Sepúlveda caminaba optimista a cumplir sus furtivos quehaceres. El envejecido Felipe Carmona ya sentía otra vez sobre las yemas de sus dedos la inefable caricia rugosa de sus «verdes» amados.

Sepúlveda no sabía qué significaba en la historia el 14 de julio. Olvidado de las grandes efemérides de la Primera Independencia cubana, aprendidas en la escuela, sus grandes fechas eran el 13 de enero de 1956, cuando vendió el seguro colectivo de la textilera El Bebito y se ganó de un tacazo veinticuatro mil cocos; y el 2 de marzo de 1954, en que obtuvo por vez primera su título de vendedor estrella del Trust Insurance. La única hazaña que le preocupara en su vida era la independencia personal de Felipe Carmona; y tras varios intentos fallidos en quince años, estaba ahora a diecisiete días de lograrla de una vez y para siempre. Eso creía él. Treinta y seis mil dólares cash, de manos del First National City Bank of New York, que lo liberarían para siempre de la zozobra y de la vida azarosa de la CIA.

Cómo no estar contento y silbar eufórico por las soleadas calles de La Lisa. Todo estaba decidido: cogería cinco mil, quizá menos, y se marcharía a Buenos Aires. En cuanto hiciera una sólida base, pondría a funcionar los otros treinta mil para consolidar su futuro.

Para no llamar la atención en el vecindario, Sepúlveda no podía salir de casa de Irma sino con su cara de siempre de Freddy Sorbona; pero al llegar a la calle 51, entraría en el baño de una cafetería muy concurrida, y saldría de él sin bigote, peinado hacia atrás, con sus grandes espejuelos de pata ancha y otra camisa.
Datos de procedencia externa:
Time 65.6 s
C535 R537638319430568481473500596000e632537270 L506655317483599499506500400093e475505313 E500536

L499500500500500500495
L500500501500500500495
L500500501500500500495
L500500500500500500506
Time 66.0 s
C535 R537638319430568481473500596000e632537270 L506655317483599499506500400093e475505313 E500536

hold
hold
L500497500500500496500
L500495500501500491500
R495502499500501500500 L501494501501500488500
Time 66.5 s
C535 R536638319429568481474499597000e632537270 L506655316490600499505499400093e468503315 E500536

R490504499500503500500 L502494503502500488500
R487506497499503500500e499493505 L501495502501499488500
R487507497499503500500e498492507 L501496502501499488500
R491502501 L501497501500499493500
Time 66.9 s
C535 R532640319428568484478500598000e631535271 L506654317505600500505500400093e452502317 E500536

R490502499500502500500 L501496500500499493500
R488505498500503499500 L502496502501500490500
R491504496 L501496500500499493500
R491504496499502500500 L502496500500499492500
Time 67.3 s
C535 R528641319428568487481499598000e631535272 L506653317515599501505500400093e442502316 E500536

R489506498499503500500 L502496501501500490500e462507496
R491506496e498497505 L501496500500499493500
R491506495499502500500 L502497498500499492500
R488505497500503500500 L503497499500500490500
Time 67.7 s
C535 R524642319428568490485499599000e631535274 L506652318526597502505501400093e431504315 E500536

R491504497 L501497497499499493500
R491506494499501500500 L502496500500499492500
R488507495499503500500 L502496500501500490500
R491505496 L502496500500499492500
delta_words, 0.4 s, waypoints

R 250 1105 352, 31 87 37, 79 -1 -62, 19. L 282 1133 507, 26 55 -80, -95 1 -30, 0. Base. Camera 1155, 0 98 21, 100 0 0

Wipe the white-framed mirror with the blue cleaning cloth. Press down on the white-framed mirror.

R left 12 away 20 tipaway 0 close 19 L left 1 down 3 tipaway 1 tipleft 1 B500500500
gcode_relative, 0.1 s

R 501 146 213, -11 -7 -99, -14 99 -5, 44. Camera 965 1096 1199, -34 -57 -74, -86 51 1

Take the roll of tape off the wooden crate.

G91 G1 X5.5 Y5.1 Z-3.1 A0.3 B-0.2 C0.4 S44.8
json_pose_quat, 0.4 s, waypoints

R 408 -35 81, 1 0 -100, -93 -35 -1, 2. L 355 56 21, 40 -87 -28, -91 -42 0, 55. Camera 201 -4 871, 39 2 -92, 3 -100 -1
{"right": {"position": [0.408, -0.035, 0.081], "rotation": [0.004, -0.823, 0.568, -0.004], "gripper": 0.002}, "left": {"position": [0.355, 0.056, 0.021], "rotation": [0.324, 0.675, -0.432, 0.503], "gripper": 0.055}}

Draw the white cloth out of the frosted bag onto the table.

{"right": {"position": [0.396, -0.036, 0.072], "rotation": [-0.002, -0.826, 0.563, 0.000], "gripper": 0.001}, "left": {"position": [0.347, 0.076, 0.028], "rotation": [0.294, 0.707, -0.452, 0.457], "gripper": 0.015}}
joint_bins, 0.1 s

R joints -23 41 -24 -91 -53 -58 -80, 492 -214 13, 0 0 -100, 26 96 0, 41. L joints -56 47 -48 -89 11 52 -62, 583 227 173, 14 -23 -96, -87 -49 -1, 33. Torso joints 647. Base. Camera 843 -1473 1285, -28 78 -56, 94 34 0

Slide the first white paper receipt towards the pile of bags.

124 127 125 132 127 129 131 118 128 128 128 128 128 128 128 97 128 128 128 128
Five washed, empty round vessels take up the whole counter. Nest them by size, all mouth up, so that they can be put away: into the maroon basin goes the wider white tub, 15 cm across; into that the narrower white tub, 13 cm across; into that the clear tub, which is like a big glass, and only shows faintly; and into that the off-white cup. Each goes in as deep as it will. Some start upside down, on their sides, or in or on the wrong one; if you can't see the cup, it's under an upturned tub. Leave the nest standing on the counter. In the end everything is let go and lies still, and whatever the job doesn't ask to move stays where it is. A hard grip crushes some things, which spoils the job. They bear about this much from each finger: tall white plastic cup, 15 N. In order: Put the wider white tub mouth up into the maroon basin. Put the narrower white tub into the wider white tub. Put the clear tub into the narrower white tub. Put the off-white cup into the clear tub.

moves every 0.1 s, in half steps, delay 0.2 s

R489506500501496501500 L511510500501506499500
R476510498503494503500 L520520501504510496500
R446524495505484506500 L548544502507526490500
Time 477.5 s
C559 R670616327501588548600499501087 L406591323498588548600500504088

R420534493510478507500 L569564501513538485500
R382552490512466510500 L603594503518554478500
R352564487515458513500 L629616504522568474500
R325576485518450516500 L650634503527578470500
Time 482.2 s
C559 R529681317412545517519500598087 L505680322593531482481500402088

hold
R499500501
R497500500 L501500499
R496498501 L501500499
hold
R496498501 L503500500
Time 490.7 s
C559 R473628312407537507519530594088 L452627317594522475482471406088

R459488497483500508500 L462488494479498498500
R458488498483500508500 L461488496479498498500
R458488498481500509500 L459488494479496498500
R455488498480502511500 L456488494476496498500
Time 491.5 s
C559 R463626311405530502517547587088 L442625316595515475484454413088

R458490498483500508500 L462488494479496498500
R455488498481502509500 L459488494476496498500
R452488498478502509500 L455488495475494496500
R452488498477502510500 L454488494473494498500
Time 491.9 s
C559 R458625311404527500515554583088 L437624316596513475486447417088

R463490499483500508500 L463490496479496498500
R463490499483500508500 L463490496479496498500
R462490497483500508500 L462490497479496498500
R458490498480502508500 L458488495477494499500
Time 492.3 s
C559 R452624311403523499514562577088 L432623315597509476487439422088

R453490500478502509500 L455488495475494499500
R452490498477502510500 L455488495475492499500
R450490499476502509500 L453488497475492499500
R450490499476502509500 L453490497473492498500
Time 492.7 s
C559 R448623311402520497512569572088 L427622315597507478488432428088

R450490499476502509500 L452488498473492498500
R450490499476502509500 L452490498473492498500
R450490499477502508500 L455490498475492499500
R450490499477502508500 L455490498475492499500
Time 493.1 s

El amable comisionado nacional de pesca submarina le había brindado abundantes informaciones, con lujo de detalles, sobre los integrantes del equipo nacional.

El papá y la mamá del subcampeón fueron también muy gentiles con aquel periodista que venía a hacer un reportaje a Albertico, a punto de llegar a la casa.

Y Albertico se prestó gustoso a mostrarle sus copas, medallas y sus magníficos equipos. El par de tanquecillos era muy manuable y bastante moderno.

A las cinco menos diez de la tarde, tras una fructífera jornada, Felipe Carmona caminaba aún más contento que por la mañana de aquel 14 de julio por una calle del reparto Palatino, y en medio de su canturreo sotto voce, oyó el chirrido de unos frenos. Dos hombres se apearon a su lado de un patrullero y lo invitaron a que los acompañara.

Eran las cinco en punto de la tarde. ¡Ay, Felipe!